For Alexandre Vautravers, all this controversy around the Swiss refusal to let Germany send its stocks of ammunition “is above all an attempt by Berlin – criticized for its slowness and not having provided enough heavy weapons to Ukraine – to defuse these criticisms by pointing an accusing finger at other countries, while trying to tip Switzerland into the camp of the countries which deliver arms to Kiev”.
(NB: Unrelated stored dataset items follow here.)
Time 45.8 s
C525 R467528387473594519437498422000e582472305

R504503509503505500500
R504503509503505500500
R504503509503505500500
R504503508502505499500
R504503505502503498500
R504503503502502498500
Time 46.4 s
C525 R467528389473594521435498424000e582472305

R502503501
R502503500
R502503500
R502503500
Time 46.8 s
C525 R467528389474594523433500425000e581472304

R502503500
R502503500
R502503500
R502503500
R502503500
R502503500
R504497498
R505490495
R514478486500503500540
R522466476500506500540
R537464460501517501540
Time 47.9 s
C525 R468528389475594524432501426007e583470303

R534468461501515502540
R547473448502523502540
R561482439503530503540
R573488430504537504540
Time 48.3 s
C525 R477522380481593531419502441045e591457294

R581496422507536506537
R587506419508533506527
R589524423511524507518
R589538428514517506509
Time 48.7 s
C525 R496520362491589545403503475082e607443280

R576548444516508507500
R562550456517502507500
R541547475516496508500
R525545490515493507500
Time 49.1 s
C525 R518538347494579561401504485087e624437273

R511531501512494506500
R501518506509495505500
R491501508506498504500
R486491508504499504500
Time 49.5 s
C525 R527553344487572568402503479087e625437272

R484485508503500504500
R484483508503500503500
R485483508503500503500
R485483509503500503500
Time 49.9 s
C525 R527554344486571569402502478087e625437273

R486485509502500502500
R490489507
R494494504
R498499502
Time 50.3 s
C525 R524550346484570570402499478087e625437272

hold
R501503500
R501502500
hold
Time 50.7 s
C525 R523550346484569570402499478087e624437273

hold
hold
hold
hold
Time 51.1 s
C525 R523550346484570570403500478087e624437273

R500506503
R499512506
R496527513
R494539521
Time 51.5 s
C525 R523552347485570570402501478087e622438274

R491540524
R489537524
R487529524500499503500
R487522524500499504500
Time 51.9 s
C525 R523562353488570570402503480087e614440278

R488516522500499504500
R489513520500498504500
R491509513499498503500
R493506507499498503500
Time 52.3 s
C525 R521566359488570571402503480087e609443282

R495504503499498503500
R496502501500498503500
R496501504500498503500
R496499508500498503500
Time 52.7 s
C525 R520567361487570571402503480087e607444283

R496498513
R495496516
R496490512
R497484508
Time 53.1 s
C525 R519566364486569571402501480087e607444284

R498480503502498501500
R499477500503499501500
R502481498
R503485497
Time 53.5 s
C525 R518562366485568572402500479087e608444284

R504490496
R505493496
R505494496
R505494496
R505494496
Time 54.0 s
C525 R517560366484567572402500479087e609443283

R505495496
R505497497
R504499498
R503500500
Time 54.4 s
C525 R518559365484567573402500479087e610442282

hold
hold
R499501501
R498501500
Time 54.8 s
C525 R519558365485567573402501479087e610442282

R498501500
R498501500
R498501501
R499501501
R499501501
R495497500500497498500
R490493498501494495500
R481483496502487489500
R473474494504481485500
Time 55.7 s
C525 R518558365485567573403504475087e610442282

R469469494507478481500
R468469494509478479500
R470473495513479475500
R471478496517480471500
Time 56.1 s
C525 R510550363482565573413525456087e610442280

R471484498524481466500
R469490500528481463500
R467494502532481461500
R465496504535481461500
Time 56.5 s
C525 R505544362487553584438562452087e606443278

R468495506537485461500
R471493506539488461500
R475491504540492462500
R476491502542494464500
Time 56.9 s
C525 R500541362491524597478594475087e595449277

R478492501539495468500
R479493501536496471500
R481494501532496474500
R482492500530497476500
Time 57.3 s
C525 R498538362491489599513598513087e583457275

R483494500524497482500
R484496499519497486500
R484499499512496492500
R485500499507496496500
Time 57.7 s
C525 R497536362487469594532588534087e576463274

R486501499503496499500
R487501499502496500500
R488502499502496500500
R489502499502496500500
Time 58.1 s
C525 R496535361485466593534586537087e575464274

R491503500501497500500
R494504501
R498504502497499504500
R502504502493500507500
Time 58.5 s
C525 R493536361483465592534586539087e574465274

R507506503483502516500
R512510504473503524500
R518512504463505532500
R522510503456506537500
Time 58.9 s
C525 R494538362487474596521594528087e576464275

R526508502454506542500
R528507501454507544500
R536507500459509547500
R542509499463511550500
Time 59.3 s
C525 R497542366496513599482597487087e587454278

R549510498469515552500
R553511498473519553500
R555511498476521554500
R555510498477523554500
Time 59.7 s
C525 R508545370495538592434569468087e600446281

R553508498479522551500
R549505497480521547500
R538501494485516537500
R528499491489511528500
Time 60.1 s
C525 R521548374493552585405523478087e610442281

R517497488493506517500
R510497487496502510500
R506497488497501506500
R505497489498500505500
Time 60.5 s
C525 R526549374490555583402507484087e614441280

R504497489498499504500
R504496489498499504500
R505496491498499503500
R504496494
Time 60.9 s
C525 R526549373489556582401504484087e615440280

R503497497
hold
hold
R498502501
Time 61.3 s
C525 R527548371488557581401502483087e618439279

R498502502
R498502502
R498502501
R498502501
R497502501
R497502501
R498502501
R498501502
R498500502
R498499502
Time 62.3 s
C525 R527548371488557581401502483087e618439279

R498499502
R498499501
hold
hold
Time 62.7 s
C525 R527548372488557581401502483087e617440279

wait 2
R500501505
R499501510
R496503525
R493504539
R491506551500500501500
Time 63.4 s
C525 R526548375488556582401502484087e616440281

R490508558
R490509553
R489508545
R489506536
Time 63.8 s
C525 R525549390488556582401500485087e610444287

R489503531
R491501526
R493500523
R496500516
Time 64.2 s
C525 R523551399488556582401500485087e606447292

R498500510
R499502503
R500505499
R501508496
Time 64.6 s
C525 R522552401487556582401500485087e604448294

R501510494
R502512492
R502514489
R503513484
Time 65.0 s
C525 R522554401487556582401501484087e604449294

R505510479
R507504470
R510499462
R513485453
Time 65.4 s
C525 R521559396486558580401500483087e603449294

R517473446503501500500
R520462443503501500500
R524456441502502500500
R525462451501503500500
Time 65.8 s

Nevertheless, with a Ukrainian counter-offensive looming on the horizon, “these Gepard could be called upon to play a very active role in protecting the advance of the troops”, assures Jeff Hawn. No question, under these conditions, of taking the risk of running out of ammunition for these “drone killers”. If Bern agreed to put a little water in the wine of its sacrosanct neutrality, this would make it possible to better respond to “the urgency of the situation”, estimated Le Monde in an editorial published in November 2022.

Germany also intends to reduce this dependence on “made in Switzerland” as soon as possible. Rheinmetal, the German manufacturer of the Gepard, thus bought the Spanish ammunition manufacturer Expal Systems in November for more than a billion euros. “The first ammunition for the Gepard in Ukraine should leave the factory this summer”, estimates Gustav Gressel. To see if this delay is compatible with the Ukrainian counter-offensive plans.